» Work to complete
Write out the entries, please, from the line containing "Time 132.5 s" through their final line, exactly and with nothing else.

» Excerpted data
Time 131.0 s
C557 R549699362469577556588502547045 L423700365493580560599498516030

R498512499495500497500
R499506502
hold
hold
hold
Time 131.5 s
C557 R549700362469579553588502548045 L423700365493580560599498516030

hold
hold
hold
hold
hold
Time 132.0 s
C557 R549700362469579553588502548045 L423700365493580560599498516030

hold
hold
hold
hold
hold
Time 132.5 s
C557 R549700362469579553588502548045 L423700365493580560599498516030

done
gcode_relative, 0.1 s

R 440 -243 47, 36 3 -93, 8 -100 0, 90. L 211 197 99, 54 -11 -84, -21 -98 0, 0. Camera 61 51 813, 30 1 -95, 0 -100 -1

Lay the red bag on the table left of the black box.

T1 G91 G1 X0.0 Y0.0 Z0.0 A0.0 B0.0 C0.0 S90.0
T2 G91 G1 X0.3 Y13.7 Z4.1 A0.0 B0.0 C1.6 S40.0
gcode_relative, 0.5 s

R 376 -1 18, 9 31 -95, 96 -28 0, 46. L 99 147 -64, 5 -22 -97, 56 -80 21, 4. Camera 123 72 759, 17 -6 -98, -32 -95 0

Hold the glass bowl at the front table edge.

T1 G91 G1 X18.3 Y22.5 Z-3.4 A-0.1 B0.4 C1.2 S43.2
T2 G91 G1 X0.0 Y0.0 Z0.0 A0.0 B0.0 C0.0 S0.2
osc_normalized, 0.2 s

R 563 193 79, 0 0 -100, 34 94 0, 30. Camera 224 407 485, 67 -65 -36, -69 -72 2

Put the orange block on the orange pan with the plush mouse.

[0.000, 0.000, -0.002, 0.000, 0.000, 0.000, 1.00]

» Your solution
Time 132.5 s
C557 R549700362469579553588502548045 L423700365493580560599498516030

done
gcode_relative, 0.1 s

R 440 -243 47, 36 3 -93, 8 -100 0, 90. L 211 197 99, 54 -11 -84, -21 -98 0, 0. Camera 61 51 813, 30 1 -95, 0 -100 -1

Lay the red bag on the table left of the black box.

T1 G91 G1 X0.0 Y0.0 Z0.0 A0.0 B0.0 C0.0 S90.0
T2 G91 G1 X0.3 Y13.7 Z4.1 A0.0 B0.0 C1.6 S40.0
gcode_relative, 0.5 s

R 376 -1 18, 9 31 -95, 96 -28 0, 46. L 99 147 -64, 5 -22 -97, 56 -80 21, 4. Camera 123 72 759, 17 -6 -98, -32 -95 0

Hold the glass bowl at the front table edge.

T1 G91 G1 X18.3 Y22.5 Z-3.4 A-0.1 B0.4 C1.2 S43.2
T2 G91 G1 X0.0 Y0.0 Z0.0 A0.0 B0.0 C0.0 S0.2
osc_normalized, 0.2 s

R 563 193 79, 0 0 -100, 34 94 0, 30. Camera 224 407 485, 67 -65 -36, -69 -72 2

Put the orange block on the orange pan with the plush mouse.

[0.000, 0.000, -0.002, 0.000, 0.000, 0.000, 1.00]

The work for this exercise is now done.